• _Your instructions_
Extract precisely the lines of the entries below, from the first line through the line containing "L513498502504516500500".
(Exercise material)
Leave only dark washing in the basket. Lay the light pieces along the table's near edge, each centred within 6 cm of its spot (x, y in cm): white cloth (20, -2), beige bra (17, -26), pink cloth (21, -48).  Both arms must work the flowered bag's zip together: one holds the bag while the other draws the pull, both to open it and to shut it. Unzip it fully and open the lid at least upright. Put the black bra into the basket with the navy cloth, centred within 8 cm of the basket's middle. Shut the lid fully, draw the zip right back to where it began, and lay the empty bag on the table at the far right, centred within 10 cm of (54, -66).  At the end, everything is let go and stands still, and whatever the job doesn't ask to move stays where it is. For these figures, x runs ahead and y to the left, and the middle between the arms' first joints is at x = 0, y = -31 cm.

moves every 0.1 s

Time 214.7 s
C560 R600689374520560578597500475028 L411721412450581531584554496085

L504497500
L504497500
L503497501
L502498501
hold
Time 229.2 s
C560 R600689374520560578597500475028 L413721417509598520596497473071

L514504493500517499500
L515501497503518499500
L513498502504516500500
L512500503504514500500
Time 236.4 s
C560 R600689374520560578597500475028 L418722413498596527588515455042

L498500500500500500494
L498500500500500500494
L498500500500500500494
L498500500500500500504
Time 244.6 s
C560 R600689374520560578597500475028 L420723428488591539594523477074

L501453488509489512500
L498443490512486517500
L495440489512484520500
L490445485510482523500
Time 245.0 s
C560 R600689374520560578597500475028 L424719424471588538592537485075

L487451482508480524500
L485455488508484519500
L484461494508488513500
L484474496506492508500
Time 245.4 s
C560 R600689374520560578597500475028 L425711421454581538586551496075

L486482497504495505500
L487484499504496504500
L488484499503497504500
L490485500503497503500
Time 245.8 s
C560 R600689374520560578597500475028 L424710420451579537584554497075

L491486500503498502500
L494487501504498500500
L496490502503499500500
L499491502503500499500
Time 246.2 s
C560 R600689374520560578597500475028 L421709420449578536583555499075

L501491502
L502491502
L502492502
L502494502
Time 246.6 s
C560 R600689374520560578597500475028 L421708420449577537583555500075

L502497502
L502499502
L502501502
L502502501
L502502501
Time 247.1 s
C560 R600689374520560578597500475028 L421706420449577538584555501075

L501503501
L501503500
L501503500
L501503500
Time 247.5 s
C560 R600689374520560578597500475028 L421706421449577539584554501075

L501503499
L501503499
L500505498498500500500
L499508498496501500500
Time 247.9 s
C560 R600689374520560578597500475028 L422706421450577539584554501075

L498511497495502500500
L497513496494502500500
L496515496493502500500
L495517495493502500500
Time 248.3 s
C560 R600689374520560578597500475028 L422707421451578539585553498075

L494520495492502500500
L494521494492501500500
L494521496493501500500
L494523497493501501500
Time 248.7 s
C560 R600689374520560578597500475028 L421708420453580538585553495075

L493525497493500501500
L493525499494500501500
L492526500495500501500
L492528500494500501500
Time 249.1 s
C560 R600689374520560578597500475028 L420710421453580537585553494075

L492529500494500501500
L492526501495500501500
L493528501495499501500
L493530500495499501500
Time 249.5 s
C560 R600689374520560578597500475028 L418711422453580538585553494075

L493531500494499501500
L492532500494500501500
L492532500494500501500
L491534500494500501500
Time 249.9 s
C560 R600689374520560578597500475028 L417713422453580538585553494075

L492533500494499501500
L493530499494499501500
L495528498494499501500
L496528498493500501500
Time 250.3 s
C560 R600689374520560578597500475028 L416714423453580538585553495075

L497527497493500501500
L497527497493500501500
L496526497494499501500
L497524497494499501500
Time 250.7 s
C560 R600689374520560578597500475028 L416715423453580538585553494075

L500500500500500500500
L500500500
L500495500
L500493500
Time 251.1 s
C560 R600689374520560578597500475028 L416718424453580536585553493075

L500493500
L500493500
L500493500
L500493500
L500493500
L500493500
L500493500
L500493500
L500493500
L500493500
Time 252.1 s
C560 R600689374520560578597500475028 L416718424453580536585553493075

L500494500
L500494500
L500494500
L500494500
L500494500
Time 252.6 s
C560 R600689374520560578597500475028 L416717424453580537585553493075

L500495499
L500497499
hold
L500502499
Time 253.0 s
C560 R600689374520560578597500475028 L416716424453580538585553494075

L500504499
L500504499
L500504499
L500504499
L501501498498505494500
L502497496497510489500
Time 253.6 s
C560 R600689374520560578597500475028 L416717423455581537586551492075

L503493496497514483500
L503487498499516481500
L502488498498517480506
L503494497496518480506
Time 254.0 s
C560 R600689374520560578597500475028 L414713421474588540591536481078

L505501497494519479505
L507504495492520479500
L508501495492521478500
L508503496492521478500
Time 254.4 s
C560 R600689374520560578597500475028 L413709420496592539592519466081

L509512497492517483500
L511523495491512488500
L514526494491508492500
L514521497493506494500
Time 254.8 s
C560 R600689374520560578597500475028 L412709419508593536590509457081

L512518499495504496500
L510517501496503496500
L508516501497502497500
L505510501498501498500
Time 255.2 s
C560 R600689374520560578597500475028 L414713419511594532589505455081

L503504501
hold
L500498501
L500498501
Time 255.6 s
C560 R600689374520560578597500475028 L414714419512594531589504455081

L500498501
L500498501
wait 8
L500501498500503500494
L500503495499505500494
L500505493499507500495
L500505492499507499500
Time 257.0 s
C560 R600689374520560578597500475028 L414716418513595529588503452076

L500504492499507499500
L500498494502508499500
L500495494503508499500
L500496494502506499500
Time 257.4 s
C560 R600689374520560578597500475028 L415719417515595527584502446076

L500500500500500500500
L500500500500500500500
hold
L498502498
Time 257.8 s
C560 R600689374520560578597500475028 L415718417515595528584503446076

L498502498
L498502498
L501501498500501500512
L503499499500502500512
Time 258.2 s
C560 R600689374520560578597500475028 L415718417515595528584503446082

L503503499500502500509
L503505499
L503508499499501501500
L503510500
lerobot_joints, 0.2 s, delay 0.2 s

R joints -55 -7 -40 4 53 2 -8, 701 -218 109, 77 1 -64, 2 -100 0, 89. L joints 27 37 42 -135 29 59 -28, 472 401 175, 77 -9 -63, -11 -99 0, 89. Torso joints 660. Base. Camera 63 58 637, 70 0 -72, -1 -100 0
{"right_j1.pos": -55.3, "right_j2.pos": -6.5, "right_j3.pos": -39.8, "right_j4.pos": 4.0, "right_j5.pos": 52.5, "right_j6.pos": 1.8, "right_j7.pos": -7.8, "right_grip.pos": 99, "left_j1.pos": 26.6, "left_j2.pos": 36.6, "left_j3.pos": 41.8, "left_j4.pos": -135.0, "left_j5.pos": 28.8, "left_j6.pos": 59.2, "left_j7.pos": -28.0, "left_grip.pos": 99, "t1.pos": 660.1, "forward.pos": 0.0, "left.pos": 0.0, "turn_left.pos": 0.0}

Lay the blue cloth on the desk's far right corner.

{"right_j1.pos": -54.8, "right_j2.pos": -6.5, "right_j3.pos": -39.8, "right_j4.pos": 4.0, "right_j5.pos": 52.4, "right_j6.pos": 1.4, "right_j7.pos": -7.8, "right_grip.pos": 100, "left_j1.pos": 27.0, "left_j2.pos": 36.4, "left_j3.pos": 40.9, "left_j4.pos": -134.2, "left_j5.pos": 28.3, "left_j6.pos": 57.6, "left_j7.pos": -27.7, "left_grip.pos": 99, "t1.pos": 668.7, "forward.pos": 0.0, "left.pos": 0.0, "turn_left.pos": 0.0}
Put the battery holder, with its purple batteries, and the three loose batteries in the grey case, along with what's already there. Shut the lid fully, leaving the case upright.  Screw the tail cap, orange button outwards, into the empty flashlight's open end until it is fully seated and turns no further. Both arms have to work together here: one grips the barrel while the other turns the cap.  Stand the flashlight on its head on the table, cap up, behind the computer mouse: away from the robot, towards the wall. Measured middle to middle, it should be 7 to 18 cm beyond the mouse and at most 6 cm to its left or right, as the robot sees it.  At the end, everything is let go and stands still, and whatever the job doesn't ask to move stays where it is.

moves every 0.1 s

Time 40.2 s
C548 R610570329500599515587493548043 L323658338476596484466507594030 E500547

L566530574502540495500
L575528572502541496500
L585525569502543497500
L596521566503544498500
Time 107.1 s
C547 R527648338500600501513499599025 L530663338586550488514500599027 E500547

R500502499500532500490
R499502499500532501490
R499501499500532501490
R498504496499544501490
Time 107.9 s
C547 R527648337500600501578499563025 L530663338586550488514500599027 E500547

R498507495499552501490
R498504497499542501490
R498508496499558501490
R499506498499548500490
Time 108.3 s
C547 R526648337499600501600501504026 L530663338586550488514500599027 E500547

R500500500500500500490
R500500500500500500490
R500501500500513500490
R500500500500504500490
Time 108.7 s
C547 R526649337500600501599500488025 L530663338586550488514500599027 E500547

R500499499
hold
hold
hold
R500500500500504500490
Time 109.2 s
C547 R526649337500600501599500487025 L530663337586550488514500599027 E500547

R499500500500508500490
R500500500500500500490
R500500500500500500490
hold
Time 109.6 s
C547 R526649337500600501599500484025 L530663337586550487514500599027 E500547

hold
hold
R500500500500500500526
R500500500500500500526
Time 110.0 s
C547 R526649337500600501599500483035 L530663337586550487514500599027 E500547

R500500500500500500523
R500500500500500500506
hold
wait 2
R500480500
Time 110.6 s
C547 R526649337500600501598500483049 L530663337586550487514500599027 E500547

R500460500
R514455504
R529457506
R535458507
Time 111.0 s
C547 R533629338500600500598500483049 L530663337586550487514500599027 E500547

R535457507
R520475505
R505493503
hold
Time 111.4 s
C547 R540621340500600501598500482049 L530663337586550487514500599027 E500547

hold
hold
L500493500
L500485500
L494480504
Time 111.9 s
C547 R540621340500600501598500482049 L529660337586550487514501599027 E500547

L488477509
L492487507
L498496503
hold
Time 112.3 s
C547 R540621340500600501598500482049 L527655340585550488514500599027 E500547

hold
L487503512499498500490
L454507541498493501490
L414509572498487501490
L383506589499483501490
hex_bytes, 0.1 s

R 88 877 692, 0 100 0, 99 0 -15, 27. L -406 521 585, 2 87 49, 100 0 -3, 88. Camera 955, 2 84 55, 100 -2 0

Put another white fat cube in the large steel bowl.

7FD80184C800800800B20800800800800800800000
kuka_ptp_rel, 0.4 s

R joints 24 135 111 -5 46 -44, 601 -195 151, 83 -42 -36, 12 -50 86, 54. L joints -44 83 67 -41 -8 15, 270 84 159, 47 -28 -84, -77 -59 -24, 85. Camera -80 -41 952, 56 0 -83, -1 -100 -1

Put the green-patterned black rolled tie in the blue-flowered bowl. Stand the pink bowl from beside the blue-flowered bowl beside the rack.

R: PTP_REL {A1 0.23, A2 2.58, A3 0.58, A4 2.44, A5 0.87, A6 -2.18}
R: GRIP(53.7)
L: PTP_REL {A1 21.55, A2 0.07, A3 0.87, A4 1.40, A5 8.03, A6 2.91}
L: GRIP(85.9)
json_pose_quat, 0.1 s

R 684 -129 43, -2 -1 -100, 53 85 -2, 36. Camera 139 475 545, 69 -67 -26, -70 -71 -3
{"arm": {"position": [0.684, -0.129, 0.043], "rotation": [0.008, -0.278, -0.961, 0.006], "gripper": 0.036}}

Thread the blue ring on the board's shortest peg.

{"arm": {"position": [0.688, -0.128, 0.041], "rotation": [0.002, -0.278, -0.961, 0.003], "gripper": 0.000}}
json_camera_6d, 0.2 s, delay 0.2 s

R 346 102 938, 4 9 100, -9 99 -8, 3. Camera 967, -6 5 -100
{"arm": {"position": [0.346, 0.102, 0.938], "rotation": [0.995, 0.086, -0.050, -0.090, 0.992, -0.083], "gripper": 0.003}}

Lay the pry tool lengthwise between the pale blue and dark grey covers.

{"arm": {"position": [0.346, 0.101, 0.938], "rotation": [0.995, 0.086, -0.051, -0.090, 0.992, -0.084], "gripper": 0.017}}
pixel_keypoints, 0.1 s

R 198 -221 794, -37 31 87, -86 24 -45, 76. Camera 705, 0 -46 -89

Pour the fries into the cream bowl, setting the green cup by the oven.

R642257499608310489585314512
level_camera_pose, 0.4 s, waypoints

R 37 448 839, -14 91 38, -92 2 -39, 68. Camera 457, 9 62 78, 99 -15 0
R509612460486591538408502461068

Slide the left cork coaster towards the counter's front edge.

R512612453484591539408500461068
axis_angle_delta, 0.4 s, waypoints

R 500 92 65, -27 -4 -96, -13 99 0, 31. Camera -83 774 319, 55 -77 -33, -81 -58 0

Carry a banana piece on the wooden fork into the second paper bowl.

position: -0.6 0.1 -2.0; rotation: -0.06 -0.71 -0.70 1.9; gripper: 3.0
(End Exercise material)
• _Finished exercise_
Leave only dark washing in the basket. Lay the light pieces along the table's near edge, each centred within 6 cm of its spot (x, y in cm): white cloth (20, -2), beige bra (17, -26), pink cloth (21, -48).  Both arms must work the flowered bag's zip together: one holds the bag while the other draws the pull, both to open it and to shut it. Unzip it fully and open the lid at least upright. Put the black bra into the basket with the navy cloth, centred within 8 cm of the basket's middle. Shut the lid fully, draw the zip right back to where it began, and lay the empty bag on the table at the far right, centred within 10 cm of (54, -66).  At the end, everything is let go and stands still, and whatever the job doesn't ask to move stays where it is. For these figures, x runs ahead and y to the left, and the middle between the arms' first joints is at x = 0, y = -31 cm.

moves every 0.1 s

Time 214.7 s
C560 R600689374520560578597500475028 L411721412450581531584554496085

L504497500
L504497500
L503497501
L502498501
hold
Time 229.2 s
C560 R600689374520560578597500475028 L413721417509598520596497473071

L514504493500517499500
L515501497503518499500
L513498502504516500500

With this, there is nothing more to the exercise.